Yup!  In the biz, this is what's called "embarrassingly parallel".  I worked
for at least one now-defunct startup that tried to get rich off non-problems
exactly like that <wink>.

>  What I want to do is something like this:
>
> #my new main loop
> list1 = thread.start_new_thread(func1,(x))
> list2 = thread.start_new_thread(func2,(y))
> reallist = func3(list1,list2)
>
> I have read the documentation a couple of times, but what I don't know:
>
> A) Is the return value of start_new_thread the same as the return
> value of the function it calls?

Expanding on Gordon's hint, if start_new_thread waited for func1 to return a
value, nothing at all would happen in parallel (the second call to
start_new_thread couldn't begin before func1 returned).

Note too that you need to pass a tuple of arguments in the call, and (x)
isn't a tuple.  A 1-tuple is a degenerate case that needs to be spelled (x,)
(note the silly-looking trailing comma there).

> B) Do I need to do anything fancy to make the func3 call wait
> until the calls to func1 and func2 have both returned?

Absolutely.

> For example, should I have the func1 and func2 calls aquire a lock at
> the start of the function and release it at the end, and then make the
> main loop try to acquire both locks before proceeding to the
> reallist = func3() call?

What you "should do" is use the higher-level threading module's "join"
method.  Rolling your own is fraught with peril.  For example, consider your
suggestion:

def func1(...):
    acquire lock1
    do work
    release lock1

# func2 similarly, but with lock2

# main loop
    start func1
    start func2
    acquire lock1
    acquire lock2

It's quite possible that the main thread will start func1 and func2, and
acquire both lock1 and lock2 before any code in func1 or func2 gets a chance
to execute.  Then func1 and func2 hang waiting to acquire locks that will
never get released, and your main loop hangs too on the next trip around.

The kind of gimmick you're thinking of *can* work, but requires acquiring
the locks in the main loop *before* starting the threads; then it's
guaranteed that the thread function is entered with its lock in the acquired
state:

def func1(...):
    do work
    release lock1

# func2 similarly, but with lock2

acquire lock1
acquire lock2
# main loop
    start func1
    start func2
    acquire lock1
    acquire lock2

I'll attach a less painful alternative using the "threading" module.
"threading" presents a scheme more-or-less like Java's thread API, so
getting a book on Java threads would be a good idea.

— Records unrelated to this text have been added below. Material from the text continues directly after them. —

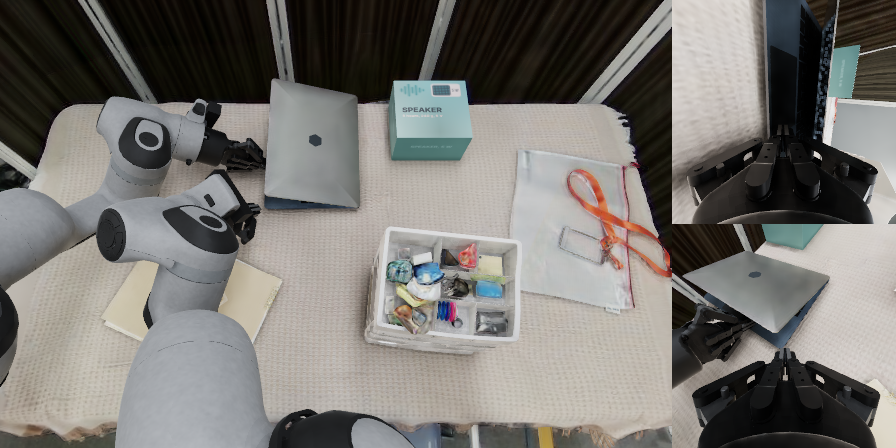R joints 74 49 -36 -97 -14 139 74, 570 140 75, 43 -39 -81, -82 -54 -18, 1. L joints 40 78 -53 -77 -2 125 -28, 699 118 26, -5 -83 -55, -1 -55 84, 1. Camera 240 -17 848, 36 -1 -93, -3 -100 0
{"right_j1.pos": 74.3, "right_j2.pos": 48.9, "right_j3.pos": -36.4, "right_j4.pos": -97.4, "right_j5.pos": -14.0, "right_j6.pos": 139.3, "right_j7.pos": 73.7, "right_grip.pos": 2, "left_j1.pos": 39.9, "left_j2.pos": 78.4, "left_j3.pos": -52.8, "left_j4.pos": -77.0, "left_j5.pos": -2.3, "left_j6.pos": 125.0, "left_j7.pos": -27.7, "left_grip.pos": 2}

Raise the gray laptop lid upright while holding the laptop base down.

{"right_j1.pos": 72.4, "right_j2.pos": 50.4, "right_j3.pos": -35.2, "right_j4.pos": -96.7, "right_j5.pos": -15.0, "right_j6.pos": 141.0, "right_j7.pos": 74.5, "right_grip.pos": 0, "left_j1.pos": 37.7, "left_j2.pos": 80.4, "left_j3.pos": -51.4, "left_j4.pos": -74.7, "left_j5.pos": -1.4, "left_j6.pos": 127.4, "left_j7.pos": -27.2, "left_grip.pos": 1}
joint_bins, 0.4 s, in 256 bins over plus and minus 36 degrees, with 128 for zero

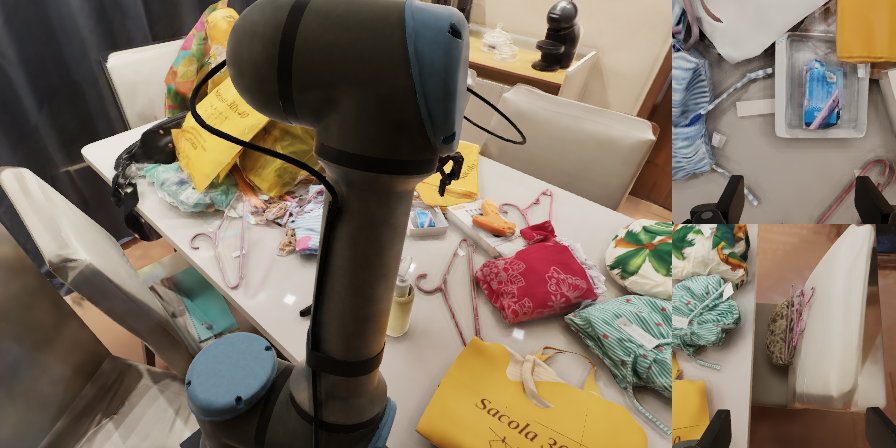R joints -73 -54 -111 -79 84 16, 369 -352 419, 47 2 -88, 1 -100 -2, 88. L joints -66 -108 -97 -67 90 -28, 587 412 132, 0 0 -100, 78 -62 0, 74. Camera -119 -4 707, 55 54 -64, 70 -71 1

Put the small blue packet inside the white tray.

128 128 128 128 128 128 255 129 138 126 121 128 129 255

threads-tend-to-unravel-ly y'rs  - tim

This is executable as-is:

from threading import Thread
import time

def square(n, answer):
    print "in square"
    for i in range(n):
        answer.append(i**2)
    time.sleep(3)
    print "returning from square"

def cube(n, answer):
    print "in cube"
    for i in range(n):
        answer.append(i**3)
    time.sleep(5)
    print "returning from cube"

for i in range(4):
    t1result = []
    t2result = []
    t1 = Thread(target=square, args=(2*i, t1result))
    t2 = Thread(target=cube, args=(3*i, t2result))
    print "starting threads with i =", i
    t1.start(); t2.start()
    t1.join();  t2.join()
    print "back from joins"
    print "square returned", t1result
    print "cube returned", t2result